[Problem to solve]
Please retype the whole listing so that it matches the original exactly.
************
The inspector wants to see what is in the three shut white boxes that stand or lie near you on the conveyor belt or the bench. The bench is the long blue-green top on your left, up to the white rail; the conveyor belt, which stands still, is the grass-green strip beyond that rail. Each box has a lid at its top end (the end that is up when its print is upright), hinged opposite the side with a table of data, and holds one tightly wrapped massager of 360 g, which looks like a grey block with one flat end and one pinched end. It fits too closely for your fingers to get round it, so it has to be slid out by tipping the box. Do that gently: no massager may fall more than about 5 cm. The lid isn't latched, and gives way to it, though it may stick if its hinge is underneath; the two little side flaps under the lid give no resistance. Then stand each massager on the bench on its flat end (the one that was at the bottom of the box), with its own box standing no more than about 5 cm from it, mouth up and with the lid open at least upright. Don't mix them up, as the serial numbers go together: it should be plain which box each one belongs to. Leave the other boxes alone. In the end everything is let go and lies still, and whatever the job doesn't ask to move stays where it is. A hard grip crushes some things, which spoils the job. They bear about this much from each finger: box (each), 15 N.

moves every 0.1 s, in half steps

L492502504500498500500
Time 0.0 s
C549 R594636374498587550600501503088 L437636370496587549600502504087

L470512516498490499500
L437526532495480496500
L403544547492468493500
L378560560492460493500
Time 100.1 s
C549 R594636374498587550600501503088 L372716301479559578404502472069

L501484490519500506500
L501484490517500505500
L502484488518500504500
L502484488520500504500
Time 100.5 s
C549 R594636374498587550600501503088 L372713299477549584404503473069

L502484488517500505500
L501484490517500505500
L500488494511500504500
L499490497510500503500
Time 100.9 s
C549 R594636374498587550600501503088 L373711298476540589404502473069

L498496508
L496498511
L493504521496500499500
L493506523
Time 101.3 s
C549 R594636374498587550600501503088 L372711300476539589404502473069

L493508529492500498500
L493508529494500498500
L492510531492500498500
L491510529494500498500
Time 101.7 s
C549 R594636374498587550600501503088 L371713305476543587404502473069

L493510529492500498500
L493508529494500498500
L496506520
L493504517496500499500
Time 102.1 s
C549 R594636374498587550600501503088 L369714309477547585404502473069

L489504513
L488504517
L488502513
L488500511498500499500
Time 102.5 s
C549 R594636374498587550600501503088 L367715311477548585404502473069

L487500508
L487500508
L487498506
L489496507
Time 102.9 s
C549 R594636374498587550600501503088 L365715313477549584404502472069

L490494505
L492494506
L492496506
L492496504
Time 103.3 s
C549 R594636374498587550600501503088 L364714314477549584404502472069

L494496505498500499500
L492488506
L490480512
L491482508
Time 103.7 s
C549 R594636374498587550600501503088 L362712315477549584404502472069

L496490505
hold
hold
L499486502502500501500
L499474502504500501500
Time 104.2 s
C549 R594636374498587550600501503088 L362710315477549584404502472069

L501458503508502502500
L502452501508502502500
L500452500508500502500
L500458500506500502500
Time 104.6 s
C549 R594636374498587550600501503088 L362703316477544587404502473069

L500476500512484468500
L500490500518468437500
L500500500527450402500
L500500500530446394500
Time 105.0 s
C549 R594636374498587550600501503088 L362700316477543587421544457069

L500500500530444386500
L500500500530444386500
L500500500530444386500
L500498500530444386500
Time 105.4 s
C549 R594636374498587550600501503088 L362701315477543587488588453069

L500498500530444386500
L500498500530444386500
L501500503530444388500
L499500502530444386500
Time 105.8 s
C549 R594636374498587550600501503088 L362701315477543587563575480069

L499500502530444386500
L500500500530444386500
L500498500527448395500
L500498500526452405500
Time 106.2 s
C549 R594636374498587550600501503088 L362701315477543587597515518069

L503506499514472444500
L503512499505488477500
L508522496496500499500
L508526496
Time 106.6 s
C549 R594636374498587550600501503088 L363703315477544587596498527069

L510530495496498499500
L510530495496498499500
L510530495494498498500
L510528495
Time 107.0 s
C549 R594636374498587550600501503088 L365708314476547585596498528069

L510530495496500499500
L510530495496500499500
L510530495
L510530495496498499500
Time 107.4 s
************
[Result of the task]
The inspector wants to see what is in the three shut white boxes that stand or lie near you on the conveyor belt or the bench. The bench is the long blue-green top on your left, up to the white rail; the conveyor belt, which stands still, is the grass-green strip beyond that rail. Each box has a lid at its top end (the end that is up when its print is upright), hinged opposite the side with a table of data, and holds one tightly wrapped massager of 360 g, which looks like a grey block with one flat end and one pinched end. It fits too closely for your fingers to get round it, so it has to be slid out by tipping the box. Do that gently: no massager may fall more than about 5 cm. The lid isn't latched, and gives way to it, though it may stick if its hinge is underneath; the two little side flaps under the lid give no resistance. Then stand each massager on the bench on its flat end (the one that was at the bottom of the box), with its own box standing no more than about 5 cm from it, mouth up and with the lid open at least upright. Don't mix them up, as the serial numbers go together: it should be plain which box each one belongs to. Leave the other boxes alone. In the end everything is let go and lies still, and whatever the job doesn't ask to move stays where it is. A hard grip crushes some things, which spoils the job. They bear about this much from each finger: box (each), 15 N.

moves every 0.1 s, in half steps

L492502504500498500500
Time 0.0 s
C549 R594636374498587550600501503088 L437636370496587549600502504087

L470512516498490499500
L437526532495480496500
L403544547492468493500
L378560560492460493500
Time 100.1 s
C549 R594636374498587550600501503088 L372716301479559578404502472069

L501484490519500506500
L501484490517500505500
L502484488518500504500
L502484488520500504500
Time 100.5 s
C549 R594636374498587550600501503088 L372713299477549584404503473069

L502484488517500505500
L501484490517500505500
L500488494511500504500
L499490497510500503500
Time 100.9 s
C549 R594636374498587550600501503088 L373711298476540589404502473069

L498496508
L496498511
L493504521496500499500
L493506523
Time 101.3 s
C549 R594636374498587550600501503088 L372711300476539589404502473069

L493508529492500498500
L493508529494500498500
L492510531492500498500
L491510529494500498500
Time 101.7 s
C549 R594636374498587550600501503088 L371713305476543587404502473069

L493510529492500498500
L493508529494500498500
L496506520
L493504517496500499500
Time 102.1 s
C549 R594636374498587550600501503088 L369714309477547585404502473069

L489504513
L488504517
L488502513
L488500511498500499500
Time 102.5 s
C549 R594636374498587550600501503088 L367715311477548585404502473069

L487500508
L487500508
L487498506
L489496507
Time 102.9 s
C549 R594636374498587550600501503088 L365715313477549584404502472069

L490494505
L492494506
L492496506
L492496504
Time 103.3 s
C549 R594636374498587550600501503088 L364714314477549584404502472069

L494496505498500499500
L492488506
L490480512
L491482508
Time 103.7 s
C549 R594636374498587550600501503088 L362712315477549584404502472069

L496490505
hold
hold
L499486502502500501500
L499474502504500501500
Time 104.2 s
C549 R594636374498587550600501503088 L362710315477549584404502472069

L501458503508502502500
L502452501508502502500
L500452500508500502500
L500458500506500502500
Time 104.6 s
C549 R594636374498587550600501503088 L362703316477544587404502473069

L500476500512484468500
L500490500518468437500
L500500500527450402500
L500500500530446394500
Time 105.0 s
C549 R594636374498587550600501503088 L362700316477543587421544457069

L500500500530444386500
L500500500530444386500
L500500500530444386500
L500498500530444386500
Time 105.4 s
C549 R594636374498587550600501503088 L362701315477543587488588453069

L500498500530444386500
L500498500530444386500
L501500503530444388500
L499500502530444386500
Time 105.8 s
C549 R594636374498587550600501503088 L362701315477543587563575480069

L499500502530444386500
L500500500530444386500
L500498500527448395500
L500498500526452405500
Time 106.2 s
C549 R594636374498587550600501503088 L362701315477543587597515518069

L503506499514472444500
L503512499505488477500
L508522496496500499500
L508526496
Time 106.6 s
C549 R594636374498587550600501503088 L363703315477544587596498527069

L510530495496498499500
L510530495496498499500
L510530495494498498500
L510528495
Time 107.0 s
C549 R594636374498587550600501503088 L365708314476547585596498528069

L510530495496500499500
L510530495496500499500
L510530495
L510530495496498499500
Time 107.4 s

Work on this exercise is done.